Flip Factory App Helps Keep Your House-Flipping From Flopping

Flip Factory App Co-Founders Jake Harris (left) and Juan Huerta.

The process of flipping a house is already convoluted because it typically involves managing transactions between five different parties: homeowners, lenders, contractors, subcontractors and material providers. It becomes even more convoluted for someone flipping multiple houses. That’s why Jake Harris and Juan Huerta founded Cary-based Flip Factory App, a fintech app that manages all of the financial transactions that go into a project. 

After spending nearly two decades flipping houses themselves, Harris (CEO) and Huerta (COO) wanted to build an app that would help them flip more houses. They decided to focus on helping flippers manage their cash flow with more transparency and faster payments. Instead of contractors, for instance, showing up at a job site to receive their check, they can be paid much faster and securely on the Flip Factory App, Harris said. 

“By having the financial transactions and everything all in one place for a project, there’s less ambiguity because it’s helping people see what money they actually have,” Harris said. “A lot of these guys don’t know if they made money until tax time.”

Flip Factory App launched on April 20—coinciding with the National Private Lenders Association Annual Convention in Miami—and currently has over 250 customers on the app in 10 different states, Harris said. The Durham-based technical development firm Fugitive Labs developed the MVP, Harris said. 

Rather than the lender giving the investor or the owner the money, the lender puts the money in a dedicated FDIC-insured bank account on the app called the project wallet. Each flipping project has its own project wallet with its funds separated from other wallets, which prevents people from overspending on a project and mixing between projects, Harris said. 

“Most people want to throw everything into one big pot and gumbo and stew it all together, and that way they have plenty of money to do whatever they want,” Harris said. “But if they had financial discipline to separate out and isolate their money, then they could make smarter decisions. They would end up with profit on every project because they wouldn’t be making poor decisions.”
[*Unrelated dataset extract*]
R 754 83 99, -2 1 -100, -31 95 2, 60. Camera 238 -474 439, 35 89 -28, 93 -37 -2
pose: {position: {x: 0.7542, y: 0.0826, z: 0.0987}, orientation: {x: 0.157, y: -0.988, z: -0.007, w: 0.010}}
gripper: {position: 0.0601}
Owners pay a one-time fee of $300 for each project they use the app for, which is minute in the grand scheme of flipping a $300,000 house, Harris said. The material providers and subcontractors who are paid through the platform are charged a 3% transaction fee, the same business model that a credit card company or Stripe (which is often integrated with QuickBooks) would charge.

HomeVestors, one of the largest buyers of single-family homes in the U.S.—its motto is “we buy ugly houses”—is a customer of Flip Factory App, Harris said. 

A new version—and name—on the way

Sometime later in Q4, Harris and Huerta will rename the startup “BuildWallet,” after they release a new, broader version of the fintech platform that helps with construction investing as well as house flips. Their goal is for BuildWallet to be “the Amazon for construction,” Harris said. 

“I’ve been in the construction space for 15 years and it’s been extremely frustrating because we have the technology to track our pizza with our phone, but nobody has technology to track their projects,” Harris said. “So that’s what we’re doing.”

Another core component of their vision is setting up a charity where 10% of their profits will go toward flipping houses to donate to low-income families, said Harris. While flipping these houses, they will hold open houses for anyone interested in learning how to flip houses, he said. 

America has a critical home shortage—the gap between how many habitable homes exist and how many people want or need—that is currently five million according to realtor.com, and only keeps widening as homebuilders struggle to keep up with the surging demand. Thankfully, there are many old and decrepit homes that can be turned into something new, which is why it’s crucial to educate people on how to do it, Harris said. 

“I’ve renovated houses In Durham that were literally 100 years old and falling apart, but we were able to turn it into a livable, four-bedroom home,” Harris said. “A lot of people don’t know how to do that and there’s too much fear and worry around it. Now, they have a platform that safely and securely carries them from buying a property across the chasm of construction and renovation and delivers them to the other side of sale profit.”